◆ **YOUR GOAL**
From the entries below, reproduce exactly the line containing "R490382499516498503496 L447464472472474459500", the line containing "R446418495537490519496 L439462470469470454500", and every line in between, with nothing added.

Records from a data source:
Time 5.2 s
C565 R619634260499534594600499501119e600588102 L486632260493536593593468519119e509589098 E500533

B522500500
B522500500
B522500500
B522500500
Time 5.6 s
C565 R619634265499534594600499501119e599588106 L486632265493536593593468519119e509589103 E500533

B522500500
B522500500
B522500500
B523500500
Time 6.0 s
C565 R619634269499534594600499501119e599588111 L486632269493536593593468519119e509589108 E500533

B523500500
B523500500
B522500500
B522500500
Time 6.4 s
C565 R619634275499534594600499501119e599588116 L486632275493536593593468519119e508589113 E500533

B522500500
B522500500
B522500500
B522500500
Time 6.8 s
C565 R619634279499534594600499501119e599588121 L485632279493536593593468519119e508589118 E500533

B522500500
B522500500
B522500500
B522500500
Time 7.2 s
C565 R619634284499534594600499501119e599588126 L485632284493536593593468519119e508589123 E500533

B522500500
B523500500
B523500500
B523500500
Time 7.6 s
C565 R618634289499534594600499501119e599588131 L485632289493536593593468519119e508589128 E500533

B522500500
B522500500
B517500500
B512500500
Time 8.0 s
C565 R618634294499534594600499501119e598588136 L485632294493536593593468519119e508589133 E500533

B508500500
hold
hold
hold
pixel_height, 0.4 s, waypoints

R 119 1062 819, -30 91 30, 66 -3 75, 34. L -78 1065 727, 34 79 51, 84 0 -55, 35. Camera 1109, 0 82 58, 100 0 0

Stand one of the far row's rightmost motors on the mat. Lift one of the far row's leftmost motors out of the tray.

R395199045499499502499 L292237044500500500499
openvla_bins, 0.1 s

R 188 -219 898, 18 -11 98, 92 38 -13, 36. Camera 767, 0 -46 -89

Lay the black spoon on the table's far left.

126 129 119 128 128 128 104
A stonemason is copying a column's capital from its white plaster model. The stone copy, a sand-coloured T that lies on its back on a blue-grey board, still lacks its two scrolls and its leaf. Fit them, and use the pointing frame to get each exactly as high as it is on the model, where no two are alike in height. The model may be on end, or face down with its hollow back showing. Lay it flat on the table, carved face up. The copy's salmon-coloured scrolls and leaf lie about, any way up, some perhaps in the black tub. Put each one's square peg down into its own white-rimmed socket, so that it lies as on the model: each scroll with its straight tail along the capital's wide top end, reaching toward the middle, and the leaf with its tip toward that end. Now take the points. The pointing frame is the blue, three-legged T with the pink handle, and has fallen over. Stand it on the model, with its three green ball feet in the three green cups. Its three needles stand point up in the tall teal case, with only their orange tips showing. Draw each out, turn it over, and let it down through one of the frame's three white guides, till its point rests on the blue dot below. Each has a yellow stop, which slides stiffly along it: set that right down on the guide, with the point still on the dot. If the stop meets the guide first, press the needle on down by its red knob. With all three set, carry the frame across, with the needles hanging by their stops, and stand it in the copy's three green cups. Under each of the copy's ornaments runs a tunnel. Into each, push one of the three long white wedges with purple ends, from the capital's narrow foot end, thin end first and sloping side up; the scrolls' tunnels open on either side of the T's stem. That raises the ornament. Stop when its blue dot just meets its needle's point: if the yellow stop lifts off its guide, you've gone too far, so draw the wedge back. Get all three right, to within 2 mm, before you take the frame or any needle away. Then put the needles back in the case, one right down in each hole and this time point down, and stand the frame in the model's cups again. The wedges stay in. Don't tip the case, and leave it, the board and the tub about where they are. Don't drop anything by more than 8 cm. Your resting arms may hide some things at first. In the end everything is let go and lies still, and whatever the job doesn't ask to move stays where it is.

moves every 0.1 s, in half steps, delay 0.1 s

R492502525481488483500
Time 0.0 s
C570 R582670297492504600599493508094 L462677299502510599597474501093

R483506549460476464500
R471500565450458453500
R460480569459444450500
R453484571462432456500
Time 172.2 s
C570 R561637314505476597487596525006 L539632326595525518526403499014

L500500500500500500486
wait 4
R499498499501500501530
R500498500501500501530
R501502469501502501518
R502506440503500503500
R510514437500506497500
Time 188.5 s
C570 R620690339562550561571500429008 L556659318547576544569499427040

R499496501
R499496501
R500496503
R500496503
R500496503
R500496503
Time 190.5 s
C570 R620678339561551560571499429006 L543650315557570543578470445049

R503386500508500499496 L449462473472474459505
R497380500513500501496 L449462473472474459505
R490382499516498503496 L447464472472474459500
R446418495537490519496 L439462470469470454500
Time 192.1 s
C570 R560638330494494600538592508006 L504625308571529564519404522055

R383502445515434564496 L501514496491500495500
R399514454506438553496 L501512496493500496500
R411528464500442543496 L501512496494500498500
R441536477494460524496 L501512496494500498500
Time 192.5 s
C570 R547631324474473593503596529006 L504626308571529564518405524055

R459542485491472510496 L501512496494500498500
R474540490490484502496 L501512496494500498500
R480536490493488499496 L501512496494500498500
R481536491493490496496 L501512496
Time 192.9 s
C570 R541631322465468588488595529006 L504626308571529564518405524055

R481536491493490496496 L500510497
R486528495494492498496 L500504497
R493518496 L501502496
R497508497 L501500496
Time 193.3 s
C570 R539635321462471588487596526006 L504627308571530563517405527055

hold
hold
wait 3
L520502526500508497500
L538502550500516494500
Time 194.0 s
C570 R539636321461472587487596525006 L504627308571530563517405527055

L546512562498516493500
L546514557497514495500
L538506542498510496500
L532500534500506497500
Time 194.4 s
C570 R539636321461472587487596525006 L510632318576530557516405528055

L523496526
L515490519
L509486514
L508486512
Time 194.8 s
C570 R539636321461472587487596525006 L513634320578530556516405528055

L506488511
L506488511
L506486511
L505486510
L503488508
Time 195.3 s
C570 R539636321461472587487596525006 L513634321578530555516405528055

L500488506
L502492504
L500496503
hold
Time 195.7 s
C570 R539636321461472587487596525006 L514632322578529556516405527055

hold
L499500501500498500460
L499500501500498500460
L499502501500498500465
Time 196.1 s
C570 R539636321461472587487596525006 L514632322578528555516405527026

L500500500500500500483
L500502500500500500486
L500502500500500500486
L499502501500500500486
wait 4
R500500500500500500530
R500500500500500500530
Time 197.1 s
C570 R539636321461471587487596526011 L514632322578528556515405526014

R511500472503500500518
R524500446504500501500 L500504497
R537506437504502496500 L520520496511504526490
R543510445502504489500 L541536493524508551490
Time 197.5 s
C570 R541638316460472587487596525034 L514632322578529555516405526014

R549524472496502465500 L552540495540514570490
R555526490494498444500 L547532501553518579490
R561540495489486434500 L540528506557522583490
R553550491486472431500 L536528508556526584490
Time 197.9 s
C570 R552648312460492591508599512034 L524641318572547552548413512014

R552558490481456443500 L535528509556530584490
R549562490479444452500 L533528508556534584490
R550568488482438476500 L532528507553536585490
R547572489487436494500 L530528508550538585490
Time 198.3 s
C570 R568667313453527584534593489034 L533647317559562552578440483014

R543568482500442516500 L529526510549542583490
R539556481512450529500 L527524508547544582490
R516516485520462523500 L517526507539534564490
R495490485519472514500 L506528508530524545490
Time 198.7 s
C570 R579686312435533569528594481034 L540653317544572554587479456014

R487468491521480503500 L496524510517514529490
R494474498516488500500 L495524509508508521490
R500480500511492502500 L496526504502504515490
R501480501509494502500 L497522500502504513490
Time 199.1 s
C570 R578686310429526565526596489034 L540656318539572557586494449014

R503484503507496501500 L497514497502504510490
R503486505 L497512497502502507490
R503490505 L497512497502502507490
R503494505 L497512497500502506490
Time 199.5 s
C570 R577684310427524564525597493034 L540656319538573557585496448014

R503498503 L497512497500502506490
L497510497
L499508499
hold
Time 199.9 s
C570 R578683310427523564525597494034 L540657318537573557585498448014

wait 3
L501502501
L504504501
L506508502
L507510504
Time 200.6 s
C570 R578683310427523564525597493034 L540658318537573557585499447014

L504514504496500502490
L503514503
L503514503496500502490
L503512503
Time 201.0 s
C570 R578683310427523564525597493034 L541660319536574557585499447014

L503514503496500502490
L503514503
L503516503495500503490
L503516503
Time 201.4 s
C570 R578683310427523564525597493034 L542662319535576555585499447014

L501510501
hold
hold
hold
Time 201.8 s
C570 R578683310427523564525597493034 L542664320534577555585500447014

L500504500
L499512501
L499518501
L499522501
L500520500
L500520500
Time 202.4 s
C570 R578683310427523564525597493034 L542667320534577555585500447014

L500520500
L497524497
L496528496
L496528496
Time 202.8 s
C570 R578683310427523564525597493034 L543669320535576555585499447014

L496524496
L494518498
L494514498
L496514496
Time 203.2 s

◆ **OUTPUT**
R490382499516498503496 L447464472472474459500
R446418495537490519496 L439462470469470454500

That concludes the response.